Ketika perekonomian Tiongkok melambat, misalnya, hal ini akan menurunkan pasar keuangan di Brasil, yang menjadikan Tiongkok sebagai pelanggan utama ekspor mereka.
Namun jika pasar perbatasan seperti Ghana mendapat masalah, Vietnam dan Kuwait tidak akan menyadarinya.
Namun, pasar terdepan seperti Pakistan dapat membuat beberapa investor malu. Osama bin Laden bersembunyi di Pakistan sebelum dia terbunuh dalam serangan AS pada tahun 2011. Negara ini sering berselisih dengan negara tetangganya, India. Dan Pakistan telah menjadi sasaran serangan pesawat tak berawak AS terhadap tersangka militan Islam di dekat perbatasan dengan Afghanistan.

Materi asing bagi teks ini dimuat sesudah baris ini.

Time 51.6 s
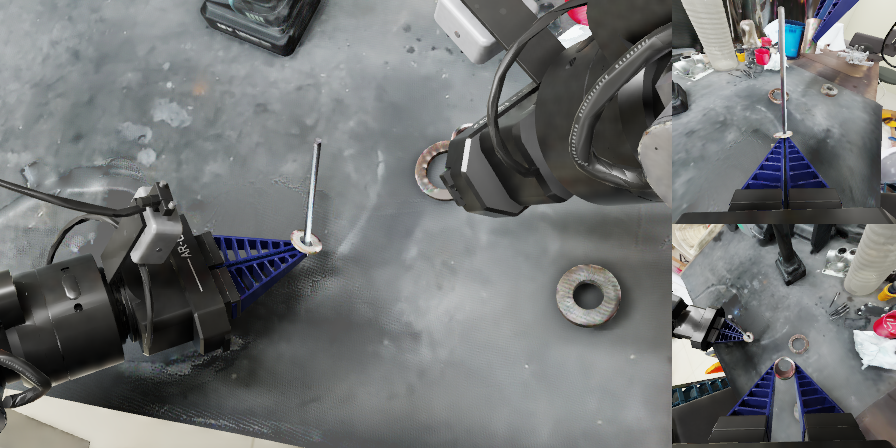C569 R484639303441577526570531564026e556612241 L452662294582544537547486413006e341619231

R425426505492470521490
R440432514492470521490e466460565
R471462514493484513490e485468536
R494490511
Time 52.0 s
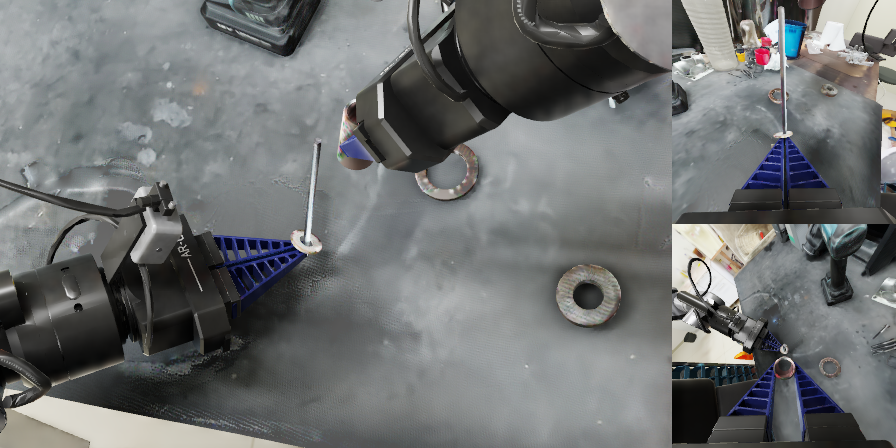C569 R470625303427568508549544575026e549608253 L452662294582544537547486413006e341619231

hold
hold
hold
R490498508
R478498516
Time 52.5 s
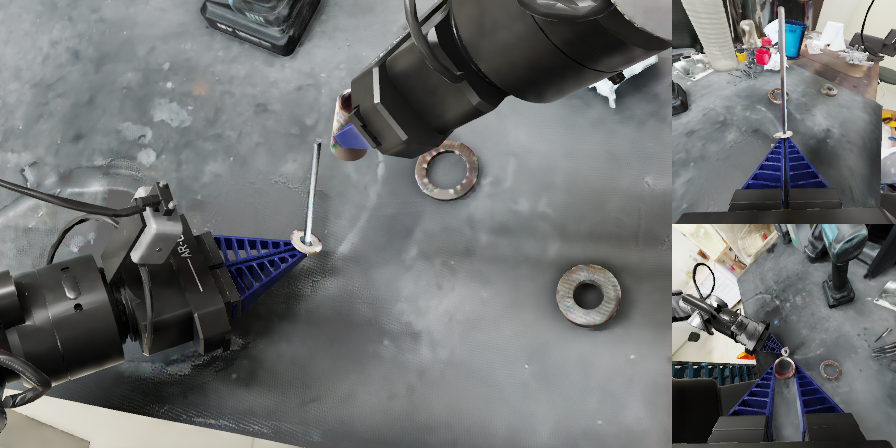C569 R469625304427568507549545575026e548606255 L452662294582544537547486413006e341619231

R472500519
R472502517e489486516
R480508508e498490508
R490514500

Lynch dari Wells Fargo dan banyak lainnya di dunia investasi berpendapat bahwa kabar baik dari Pakistan tidak diperhatikan. Pemilu bulan lalu membawa Nawaz Sharif menjadi perdana menteri. Sharif dianggap pro-bisnis dan berjanji untuk mengatasi pengangguran, inflasi, dan korupsi. Pada awal Juli, pemerintahannya memberikan pinjaman sebesar $5 miliar dari Dana Moneter Internasional.
Semua ini membantu mendorong pasar saham Pakistan naik 11 persen bulan ini. Untuk tahun ini, angkanya naik 28 persen. Sebaliknya, Indeks Komposit Bursa Efek Shanghai di Tiongkok telah kehilangan 10 persen tahun ini, dan Bovespa di Brasil telah jatuh 22 persen.
Namun pertumbuhan ekonomi sering kali dapat menjadi sebuah investasi, kata Christian Deseglise, direktur pelaksana di HSBC Global Asset Management.
Misalnya Tiongkok. Selama lima tahun terakhir, perekonomian negara ini rata-rata tumbuh lebih dari 10 persen. Dan dalam lima tahun yang sama, pasar saham Tiongkok kehilangan 2 persen.
“Beberapa negara ini memiliki perekonomian yang berjalan baik, namun pasarnya buruk, dan sebaliknya,” kata Deseglise.
Inilah alasan utama mengapa investor mengatakan mereka menghindari terlalu banyak investasi di satu negara perbatasan. Terlalu mudah untuk berpikir bahwa ada sesuatu yang tidak beres. Jadi, investor sering kali membeli sedikit dari semuanya dan menyebarkan taruhannya ke seluruh Afrika, Eropa, dan Asia.